Orientações Gerais

Riscos e Complicações

Riscos e Complicações

 

               Todas as escolhas feitas em medicina envolvem a análise dos riscos, benefícios e possíveis complicações inerentes a escolha que foi feita. Desde o procedimento mais “simples” como a coleta de uma amostra de exame, até o procedimento mais “complexo” de tratamento envolve essa análise. Assim, todo o procedimento médico que será realizado deve ser orientado de modo claro, compatível com o conhecimento e sem a imposição de condições. Deste modo, o paciente manterá a sua soberania e poderá realizar a escolha que lhe cabe no atendimento, seguindo os preceitos éticos da medicina. Esse texto inclui algumas informações gerais básicas sobre a prática médica na cirurgia da coluna, devendo-se procurar um médico especialista para a análise caso a caso, e assim adequar os reais riscos para cada paciente e doença.

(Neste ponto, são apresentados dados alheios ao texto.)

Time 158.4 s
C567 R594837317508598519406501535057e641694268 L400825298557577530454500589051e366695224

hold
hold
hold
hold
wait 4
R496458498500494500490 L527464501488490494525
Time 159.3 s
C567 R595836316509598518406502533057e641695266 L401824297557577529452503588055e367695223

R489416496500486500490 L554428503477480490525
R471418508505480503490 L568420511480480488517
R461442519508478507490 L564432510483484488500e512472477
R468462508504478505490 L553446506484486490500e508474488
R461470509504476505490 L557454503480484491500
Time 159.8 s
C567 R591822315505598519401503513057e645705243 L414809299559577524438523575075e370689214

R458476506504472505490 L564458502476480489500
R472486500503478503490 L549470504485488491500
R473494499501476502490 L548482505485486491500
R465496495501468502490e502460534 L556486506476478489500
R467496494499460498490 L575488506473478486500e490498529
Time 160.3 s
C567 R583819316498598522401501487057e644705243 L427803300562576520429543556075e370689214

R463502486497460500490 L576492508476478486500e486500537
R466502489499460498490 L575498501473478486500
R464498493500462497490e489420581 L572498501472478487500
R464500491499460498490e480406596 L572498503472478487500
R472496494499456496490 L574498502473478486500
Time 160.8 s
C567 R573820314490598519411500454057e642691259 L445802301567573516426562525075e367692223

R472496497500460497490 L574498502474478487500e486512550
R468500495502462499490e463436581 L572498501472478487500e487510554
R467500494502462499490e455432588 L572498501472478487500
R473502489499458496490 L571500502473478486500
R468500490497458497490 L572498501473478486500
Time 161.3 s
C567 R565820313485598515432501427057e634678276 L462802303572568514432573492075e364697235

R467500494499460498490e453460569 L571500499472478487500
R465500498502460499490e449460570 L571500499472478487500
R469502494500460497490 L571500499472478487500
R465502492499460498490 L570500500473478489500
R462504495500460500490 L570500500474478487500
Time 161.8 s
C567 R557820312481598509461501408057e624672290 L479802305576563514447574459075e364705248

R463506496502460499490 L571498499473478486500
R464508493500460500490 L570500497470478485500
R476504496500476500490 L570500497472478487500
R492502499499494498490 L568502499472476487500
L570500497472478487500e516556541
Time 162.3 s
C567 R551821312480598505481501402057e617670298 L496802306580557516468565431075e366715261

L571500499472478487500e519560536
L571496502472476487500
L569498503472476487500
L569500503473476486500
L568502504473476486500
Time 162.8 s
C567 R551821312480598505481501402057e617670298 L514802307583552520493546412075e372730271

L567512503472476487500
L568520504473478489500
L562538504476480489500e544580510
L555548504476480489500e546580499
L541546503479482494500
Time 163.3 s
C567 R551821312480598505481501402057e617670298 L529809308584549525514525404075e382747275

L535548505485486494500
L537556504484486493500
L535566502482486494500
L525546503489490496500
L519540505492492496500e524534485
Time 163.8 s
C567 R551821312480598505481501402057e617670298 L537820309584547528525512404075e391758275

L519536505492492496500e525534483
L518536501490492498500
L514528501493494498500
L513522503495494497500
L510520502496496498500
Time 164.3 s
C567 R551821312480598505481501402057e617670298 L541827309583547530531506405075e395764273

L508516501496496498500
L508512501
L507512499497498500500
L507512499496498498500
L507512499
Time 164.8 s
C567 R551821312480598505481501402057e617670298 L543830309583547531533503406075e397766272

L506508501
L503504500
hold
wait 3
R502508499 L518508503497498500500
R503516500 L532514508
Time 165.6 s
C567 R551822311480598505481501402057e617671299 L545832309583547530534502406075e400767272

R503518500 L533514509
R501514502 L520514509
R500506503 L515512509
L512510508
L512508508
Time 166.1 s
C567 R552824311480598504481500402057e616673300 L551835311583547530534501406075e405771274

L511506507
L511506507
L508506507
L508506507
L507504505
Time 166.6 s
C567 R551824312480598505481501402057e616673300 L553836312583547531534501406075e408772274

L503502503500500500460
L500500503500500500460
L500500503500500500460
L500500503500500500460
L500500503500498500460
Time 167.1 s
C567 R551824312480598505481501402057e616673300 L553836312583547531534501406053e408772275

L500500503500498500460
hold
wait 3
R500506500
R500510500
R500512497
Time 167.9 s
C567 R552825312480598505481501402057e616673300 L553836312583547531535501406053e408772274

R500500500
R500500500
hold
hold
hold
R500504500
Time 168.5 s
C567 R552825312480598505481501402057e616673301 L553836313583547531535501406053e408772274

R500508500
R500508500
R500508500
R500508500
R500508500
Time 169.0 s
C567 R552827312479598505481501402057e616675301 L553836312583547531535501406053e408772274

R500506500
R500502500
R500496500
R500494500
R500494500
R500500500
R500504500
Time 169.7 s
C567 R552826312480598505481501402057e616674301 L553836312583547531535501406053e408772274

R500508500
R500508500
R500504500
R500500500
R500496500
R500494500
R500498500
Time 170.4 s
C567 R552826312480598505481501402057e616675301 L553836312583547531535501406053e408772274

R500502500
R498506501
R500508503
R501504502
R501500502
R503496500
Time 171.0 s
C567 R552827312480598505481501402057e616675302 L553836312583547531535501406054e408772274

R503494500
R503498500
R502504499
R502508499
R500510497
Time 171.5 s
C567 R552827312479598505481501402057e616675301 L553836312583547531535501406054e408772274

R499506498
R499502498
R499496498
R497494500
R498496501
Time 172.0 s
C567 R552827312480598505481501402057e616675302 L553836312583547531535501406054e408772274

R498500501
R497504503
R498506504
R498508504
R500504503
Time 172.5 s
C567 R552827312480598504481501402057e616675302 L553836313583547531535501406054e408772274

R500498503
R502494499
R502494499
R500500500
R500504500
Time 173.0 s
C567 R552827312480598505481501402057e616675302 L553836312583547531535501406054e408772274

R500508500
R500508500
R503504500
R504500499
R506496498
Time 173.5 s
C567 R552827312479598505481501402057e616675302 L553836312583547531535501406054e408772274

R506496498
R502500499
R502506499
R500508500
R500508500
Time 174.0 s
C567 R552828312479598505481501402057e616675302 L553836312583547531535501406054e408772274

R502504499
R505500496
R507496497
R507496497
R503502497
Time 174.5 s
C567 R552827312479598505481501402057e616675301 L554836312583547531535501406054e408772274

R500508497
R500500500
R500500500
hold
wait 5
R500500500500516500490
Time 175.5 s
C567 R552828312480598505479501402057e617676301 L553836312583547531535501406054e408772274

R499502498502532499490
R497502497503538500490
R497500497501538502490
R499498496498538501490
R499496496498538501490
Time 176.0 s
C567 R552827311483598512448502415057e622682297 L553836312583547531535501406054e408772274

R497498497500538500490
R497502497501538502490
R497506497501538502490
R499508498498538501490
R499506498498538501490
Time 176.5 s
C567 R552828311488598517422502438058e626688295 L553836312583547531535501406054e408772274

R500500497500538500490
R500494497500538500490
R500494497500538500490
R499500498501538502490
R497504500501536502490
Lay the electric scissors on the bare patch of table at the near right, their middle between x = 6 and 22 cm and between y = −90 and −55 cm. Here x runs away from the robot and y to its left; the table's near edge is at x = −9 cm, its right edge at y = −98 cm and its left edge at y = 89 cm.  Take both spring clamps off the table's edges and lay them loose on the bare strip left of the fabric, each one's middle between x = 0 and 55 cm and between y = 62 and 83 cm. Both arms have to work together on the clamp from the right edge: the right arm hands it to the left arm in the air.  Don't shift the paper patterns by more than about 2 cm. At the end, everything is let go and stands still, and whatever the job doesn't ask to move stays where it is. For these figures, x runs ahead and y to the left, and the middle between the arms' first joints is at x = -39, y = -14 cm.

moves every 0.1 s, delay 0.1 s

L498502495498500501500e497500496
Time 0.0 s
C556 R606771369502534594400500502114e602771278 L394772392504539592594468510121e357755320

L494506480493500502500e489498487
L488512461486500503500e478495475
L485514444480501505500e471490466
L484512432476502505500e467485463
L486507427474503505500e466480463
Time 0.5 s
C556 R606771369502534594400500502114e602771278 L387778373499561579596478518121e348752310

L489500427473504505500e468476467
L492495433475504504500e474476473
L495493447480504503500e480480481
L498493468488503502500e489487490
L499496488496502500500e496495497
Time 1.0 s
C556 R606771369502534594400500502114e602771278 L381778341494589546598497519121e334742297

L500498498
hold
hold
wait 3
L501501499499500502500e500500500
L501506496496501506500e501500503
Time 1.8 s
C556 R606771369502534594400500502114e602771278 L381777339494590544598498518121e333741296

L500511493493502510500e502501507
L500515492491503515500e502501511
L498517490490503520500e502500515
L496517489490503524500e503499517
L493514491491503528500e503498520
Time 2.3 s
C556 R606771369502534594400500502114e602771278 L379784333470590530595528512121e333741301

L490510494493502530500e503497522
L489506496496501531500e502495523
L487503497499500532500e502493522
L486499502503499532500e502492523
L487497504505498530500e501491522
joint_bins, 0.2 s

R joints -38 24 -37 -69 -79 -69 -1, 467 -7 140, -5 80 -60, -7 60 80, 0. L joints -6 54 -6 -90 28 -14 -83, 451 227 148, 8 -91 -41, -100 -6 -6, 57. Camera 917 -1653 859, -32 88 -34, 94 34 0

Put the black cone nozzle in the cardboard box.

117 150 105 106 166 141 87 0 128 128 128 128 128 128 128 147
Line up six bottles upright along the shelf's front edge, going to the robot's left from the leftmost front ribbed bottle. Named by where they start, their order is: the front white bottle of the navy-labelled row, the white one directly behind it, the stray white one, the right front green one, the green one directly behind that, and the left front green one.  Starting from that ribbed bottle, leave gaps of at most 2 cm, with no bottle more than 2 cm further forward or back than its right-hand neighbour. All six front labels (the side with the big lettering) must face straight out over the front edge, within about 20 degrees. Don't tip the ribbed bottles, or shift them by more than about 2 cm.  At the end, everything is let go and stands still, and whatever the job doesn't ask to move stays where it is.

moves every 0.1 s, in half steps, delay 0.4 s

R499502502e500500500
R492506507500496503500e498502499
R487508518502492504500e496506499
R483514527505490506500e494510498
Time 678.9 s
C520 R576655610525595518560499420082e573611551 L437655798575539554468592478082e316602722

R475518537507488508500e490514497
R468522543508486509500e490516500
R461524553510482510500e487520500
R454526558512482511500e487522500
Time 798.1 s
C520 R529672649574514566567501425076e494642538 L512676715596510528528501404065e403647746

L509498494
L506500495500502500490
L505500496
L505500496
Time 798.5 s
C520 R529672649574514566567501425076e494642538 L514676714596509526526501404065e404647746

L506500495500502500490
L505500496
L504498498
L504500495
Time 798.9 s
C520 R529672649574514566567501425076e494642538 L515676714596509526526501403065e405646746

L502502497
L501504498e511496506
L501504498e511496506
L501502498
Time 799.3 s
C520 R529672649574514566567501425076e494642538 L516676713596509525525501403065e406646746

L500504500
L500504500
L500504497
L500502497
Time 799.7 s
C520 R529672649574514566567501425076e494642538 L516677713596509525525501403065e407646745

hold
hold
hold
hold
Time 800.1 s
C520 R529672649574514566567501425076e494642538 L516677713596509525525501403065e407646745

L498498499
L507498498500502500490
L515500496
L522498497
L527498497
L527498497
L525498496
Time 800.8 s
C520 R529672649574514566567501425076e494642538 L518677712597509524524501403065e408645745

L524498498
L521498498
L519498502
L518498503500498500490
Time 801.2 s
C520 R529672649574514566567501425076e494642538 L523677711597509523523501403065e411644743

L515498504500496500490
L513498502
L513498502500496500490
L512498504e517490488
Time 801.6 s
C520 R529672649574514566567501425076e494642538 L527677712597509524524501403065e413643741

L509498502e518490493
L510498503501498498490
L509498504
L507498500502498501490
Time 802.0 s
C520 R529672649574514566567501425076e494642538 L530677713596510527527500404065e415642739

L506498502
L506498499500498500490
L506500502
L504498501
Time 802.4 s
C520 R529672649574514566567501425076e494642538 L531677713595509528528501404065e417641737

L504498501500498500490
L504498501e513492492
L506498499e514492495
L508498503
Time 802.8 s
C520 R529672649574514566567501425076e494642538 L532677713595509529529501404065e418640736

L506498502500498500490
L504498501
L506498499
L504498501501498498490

            A decisão sobre qual tratamento será realizado é de responsabilidade conjunta do médico especialista com o paciente. É fundamental que o paciente assuma a responsabilidade sobre a decisão de qual tratamento seguir, sendo que ele será o maior envolvido no processo. As condições físicas e mentais do paciente tem um papel fundamental no processo de reabilitação pós cirúrgica, bem como podem aumentar os riscos dos procedimentos.

 

            Riscos e complicações dos procedimentos não invasivos:

           

            Os procedimentos não invasivos são as opções iniciais de tratamento na maioria das doenças da coluna, envolvem a utilização de medicação e medidas físicas diversas (fisioterapia, exercícios para a coluna, acupuntura, terapias térmicas com gelo ou calor, ondas de choque, eletroestimulação e massoterapia). De modo geral os riscos para tais procedimentos são baixos, porém deve-se salientar que eles existem:

                        Medicações: paciente com sensibilidade a algumas medicações, bem como alergia, podem desenvolver complicações com a prescrição de tais drogas. Mesmo em situações de boa resposta ao fármaco, o organismo pode desenvolver alterações a longo prazo como insuficiência renal, disfunções cardíacas e gastrites (uso de anti-inflamatórios), além de reações como mal-estar, tontura, vômitos e inclusive dependência química (opioides)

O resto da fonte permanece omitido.